Libya is desperate to expand the presence of international oil companies as its recent production recovery has been stymied by a lack of funds and aging infrastructure.
Currently, Libya is trying to maintain gas producing at 1.5 Bcf/d, with about 850-900 MMcf/d used locally for electricity production, 250 MMcfd/ exported and the remainder consumed mainly in industry.
"We reduced exports to Italy, and we preferred to send gas for electricity production," Bengdara said, without disclosing volumes and timeline for cuts of gas supply to Italy.
Libyan gas flows to Italy will be significantly reduced due to unscheduled maintenance at the Mellitah Complex, Eni North Africa said via Italy's Energy Market Manager on Jan. 5.
Libya also wants to woo foreign investments to help lift oil and condensate production from 1.255 million b/d now to around 2 million b/d in three to five years, Bengdara said.
"Oil production has stabilized, and we are producing acceptable levels," Bengdara said.

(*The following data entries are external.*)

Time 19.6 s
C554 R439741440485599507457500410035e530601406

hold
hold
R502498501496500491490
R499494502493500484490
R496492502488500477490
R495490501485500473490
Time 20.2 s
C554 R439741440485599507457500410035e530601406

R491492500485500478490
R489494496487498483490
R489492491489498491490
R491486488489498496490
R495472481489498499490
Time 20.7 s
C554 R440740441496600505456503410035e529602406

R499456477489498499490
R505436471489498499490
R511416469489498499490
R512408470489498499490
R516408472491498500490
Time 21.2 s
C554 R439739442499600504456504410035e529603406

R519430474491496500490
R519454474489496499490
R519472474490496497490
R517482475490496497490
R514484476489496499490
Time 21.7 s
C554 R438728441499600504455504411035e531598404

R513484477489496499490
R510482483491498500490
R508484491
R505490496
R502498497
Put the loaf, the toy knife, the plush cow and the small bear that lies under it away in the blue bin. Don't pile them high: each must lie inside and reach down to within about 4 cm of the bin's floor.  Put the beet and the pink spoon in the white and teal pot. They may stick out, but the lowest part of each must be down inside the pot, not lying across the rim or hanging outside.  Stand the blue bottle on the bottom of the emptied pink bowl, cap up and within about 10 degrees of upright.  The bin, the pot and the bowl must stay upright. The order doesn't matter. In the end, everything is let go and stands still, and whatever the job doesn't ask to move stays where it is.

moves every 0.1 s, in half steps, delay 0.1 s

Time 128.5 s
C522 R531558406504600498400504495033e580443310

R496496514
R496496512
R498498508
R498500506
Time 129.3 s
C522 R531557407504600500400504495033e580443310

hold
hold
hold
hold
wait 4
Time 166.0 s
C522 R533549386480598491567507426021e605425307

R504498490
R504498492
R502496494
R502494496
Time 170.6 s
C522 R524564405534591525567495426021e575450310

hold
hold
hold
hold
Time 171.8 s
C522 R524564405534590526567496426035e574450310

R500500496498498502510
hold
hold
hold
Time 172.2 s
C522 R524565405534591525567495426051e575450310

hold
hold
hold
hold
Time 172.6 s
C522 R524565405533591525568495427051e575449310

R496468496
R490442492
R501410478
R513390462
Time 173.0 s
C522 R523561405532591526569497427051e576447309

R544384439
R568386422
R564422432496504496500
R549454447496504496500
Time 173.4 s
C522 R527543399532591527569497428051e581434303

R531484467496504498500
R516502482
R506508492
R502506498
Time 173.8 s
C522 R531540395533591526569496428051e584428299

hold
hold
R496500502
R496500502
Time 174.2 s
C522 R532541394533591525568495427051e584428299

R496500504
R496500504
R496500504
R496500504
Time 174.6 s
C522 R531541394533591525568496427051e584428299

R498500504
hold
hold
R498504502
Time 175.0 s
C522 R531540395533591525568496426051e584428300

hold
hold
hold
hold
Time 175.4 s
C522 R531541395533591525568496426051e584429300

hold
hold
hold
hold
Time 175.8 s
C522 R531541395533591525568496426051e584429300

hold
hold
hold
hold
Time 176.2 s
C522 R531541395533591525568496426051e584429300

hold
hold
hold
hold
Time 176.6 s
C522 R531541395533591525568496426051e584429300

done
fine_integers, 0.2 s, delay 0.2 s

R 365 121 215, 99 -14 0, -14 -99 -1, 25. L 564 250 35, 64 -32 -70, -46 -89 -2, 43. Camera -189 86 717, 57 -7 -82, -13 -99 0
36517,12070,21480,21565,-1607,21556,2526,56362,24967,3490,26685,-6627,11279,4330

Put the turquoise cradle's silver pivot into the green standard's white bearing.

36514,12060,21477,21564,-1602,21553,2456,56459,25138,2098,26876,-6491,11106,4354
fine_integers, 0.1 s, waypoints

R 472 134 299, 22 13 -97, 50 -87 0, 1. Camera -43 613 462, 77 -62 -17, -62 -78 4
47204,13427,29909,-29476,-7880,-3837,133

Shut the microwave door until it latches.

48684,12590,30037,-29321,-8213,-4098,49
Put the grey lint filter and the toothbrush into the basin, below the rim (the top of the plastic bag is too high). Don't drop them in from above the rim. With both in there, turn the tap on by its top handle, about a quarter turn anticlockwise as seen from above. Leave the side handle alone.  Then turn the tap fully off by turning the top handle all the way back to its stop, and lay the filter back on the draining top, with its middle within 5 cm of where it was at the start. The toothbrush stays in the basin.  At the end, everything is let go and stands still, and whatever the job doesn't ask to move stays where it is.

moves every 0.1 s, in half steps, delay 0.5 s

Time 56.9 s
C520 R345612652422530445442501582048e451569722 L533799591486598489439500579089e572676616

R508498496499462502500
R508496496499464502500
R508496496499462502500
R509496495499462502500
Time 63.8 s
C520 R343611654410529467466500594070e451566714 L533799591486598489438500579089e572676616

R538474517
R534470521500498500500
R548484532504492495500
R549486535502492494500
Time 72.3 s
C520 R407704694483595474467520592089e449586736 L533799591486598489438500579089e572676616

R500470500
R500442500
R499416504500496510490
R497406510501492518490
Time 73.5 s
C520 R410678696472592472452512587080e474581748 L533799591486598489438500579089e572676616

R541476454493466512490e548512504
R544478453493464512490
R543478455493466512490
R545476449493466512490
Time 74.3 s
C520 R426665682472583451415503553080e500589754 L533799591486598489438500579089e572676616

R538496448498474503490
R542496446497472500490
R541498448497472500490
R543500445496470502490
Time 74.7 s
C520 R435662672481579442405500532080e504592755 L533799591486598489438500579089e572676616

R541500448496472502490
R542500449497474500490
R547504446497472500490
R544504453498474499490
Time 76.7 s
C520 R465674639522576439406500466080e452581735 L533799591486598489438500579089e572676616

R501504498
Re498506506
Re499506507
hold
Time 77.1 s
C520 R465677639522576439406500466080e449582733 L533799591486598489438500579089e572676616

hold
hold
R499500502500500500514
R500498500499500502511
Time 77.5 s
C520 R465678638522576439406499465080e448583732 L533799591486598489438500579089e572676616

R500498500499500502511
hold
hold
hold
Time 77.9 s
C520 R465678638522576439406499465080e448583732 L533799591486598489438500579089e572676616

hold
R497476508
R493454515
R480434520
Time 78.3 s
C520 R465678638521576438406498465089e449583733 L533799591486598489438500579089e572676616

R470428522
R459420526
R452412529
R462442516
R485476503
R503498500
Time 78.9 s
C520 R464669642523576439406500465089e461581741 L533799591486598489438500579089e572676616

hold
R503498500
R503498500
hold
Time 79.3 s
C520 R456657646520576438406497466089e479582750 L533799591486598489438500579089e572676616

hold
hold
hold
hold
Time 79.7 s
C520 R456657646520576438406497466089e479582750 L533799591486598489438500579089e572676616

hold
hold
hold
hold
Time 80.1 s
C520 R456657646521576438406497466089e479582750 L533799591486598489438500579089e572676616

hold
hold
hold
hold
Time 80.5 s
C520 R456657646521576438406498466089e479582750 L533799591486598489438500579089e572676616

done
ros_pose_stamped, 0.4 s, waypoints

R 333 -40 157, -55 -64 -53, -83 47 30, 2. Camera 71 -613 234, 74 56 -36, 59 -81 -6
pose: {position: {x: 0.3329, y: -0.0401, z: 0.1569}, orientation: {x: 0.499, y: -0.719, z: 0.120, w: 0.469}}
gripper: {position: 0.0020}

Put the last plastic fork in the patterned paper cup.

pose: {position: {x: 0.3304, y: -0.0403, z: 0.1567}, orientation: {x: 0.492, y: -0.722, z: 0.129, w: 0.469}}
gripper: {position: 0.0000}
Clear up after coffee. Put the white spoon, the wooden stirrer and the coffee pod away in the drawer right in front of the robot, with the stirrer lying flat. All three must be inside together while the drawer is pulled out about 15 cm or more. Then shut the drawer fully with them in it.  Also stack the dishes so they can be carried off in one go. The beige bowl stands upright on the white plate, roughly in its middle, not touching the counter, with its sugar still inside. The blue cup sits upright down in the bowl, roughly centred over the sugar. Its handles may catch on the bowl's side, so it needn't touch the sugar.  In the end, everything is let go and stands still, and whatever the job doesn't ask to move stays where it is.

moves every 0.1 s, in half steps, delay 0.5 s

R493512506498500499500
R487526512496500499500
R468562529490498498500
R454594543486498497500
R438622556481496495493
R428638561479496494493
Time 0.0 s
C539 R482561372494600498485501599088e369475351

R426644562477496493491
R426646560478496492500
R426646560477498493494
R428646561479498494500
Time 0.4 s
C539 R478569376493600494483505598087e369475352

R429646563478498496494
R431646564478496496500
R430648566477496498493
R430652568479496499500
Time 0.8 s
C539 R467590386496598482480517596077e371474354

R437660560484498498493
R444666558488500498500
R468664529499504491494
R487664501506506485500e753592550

"The problem [for future development] is with stability and the ability to attract foreign investments. We do not have the financial resources to invest in these sectors in a big way."
Libya's production has steadily increased since the summer when political fighting worsened with continued bickering between the UN-backed Government of National Unity and the eastern authorities -- the Government of National Stability and the self-styled Libyan National Army, led by Khalifa Haftar.
Libya, which does not have an OPEC quota, pumped 1.17 million b/d in December, according to the latest Platts survey by S&P Global Commodity Insights.
Libya needs to restore its credibility to woo investors, particularly to explore and develop offshore reserves, where drilling one offshore exploration well costs between $150 million-$200 million, Bengdara said.
"We suffer from political tensions," he added.
Libya has been wracked by political instability, with governments in the west and east vying for control of the country and its lifeblood oil industry. Key oil ports and production fields have seen their operations intermittently disrupted by civil unrest, prompting NOC to declare force majeure on exports for several months in 2022.
A large part of Libya's aging infrastructure has been wrecked by civil war, militant and terrorist attacks, and general neglect over the past decade.
Libya exports mainly light sweet crude grades such as Brega, Es Sider and Sharara. Its main export markets are in southern Europe and China.